Hmm, very interesting software proposed here that I did not know of (tried neo4j). Can you guys tell in a few sentences what differentiate your products? For example, GRAKN.AI is marketing as best for AI purposes but could not figure why it was exactly better than other graph DBs. DGraph says it is fast, is that only differentiator? Etc..
Hi, sorry we didn't manage to clearly capture this question on our site. Grakn is not "just a graph database". Here are 4 key points on how Grakn is different from other databases (especially neo4j):
1. Operates as a database for both OLTP (traditional query transactions) and OLAP (distributed graph analytics as a language)
2. Has an ontology as a flexible object model (i.e. schema) with types, subtypes, rules and instances
3. Guarantees logical integrity of data with regards to the ontology (i.e. schema constraint, but on a much more expressive data model)
4. Reasoning query language, to retrieve explicitly stored data and implicitly derived information (i.e. infers types, relations, context, and hierarchies of rules, in real time OLTP).
GRAKN.AI has the logical integrity of SQL, which NoSQL and Graph databases lack. It has the data relationships like Graph databases, which SQL and NoSQL do not have. And it scales horizontally like NoSQL, which SQL and Neo4j could not do.
Is it free and will it always be free? I am asking because you are a registered company and need to make money somehow (support or?). Would not commit to something that will ask a lot of money after 2 years. Looks promising, good luck :)
The technology has an opensource version and enterprise version. Let me explain..
GRAKN.AI is made of 2 core components:
1. Grakn: the storage (i.e. knowledge base) where you store data
2. Graql: the language to retrieve the data
Both Grakn and Graql is opensource and will always be opensource, forever. Just like MySQL, Hadoop, Spark, etc.
GRAKN.AI Enterprise is a commercial distribution (which will be released in 3 months), which comes with:
1. Cluster manageent: monitoring and provisioning
2. Security: authenticaion and custom user access right (granular separation of access for users based on different portions of the data model)
3. Natural Language search: both fuzzy string matching and NLP search
4. Knowledge IDE: and IDE for UI-driven knowledge modeling, and IDE to develop the model, and all kinds of modeling and analysis tool to help you manage your knowledge base.
All 4 features above are not available in the opensource distribution. To get them, you need to purchase GRAKN.AI Enterprise. The user can decide to purchase them when they need them.
I hope that helps? Let me know if that makes sense. :)
How would you compare your product with https://www.blazegraph.com/, which has similar feature set, but is much longer on market, and has wider adaptation(e.g. powers wikidata)?
Blazegraph at the core, is a property graph which persists into an RDF format. A property graph is a simple graph structure made up of vertices and edges. It does not inherently encapsulate any domain or knowledge.

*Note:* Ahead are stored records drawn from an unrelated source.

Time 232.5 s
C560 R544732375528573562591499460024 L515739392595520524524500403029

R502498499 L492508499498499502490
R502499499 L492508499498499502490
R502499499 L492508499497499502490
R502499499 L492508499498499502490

Grakn sits a layer above this in that is a knowledge graph. You can think of a knowledge graph as a property graph consolidated by an ontology or schema which enables it to encapsulate domain specific information in a structured manner. This in turn enables more advance features such as the automatic resolution of data based on pre defined rules.

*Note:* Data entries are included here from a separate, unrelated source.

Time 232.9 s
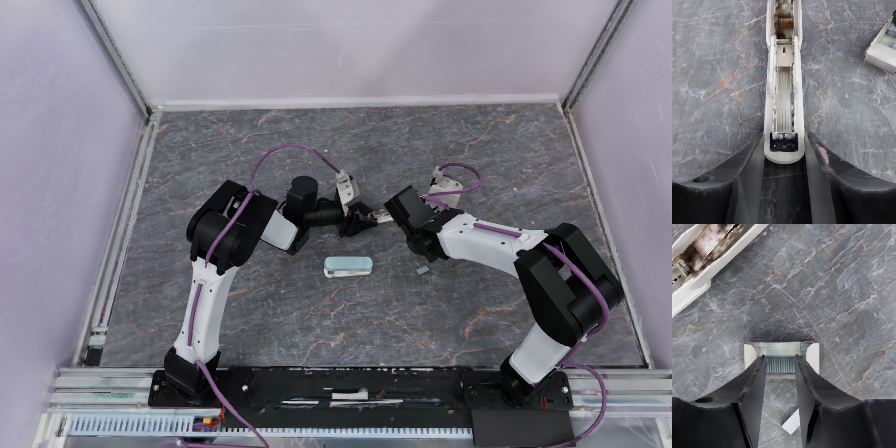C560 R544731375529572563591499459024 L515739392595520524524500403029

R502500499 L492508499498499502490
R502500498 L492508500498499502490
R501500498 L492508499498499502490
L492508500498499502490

You could indeed build a knowledge graph using Blazegraph (or any other property graph) but you would have to go through all the pains of coming up with an integrated and flexible schema as well as a resolution mechanism. Grakn comes with these things out of the box.
So Grakn is not competing with Blazegraph but rather builds on the core principals used by Blazegraph, TitanDB, JanusGraph, and other property graph systems. It builds on it to provide a structured yet flexible graph as well as a built in resolution system.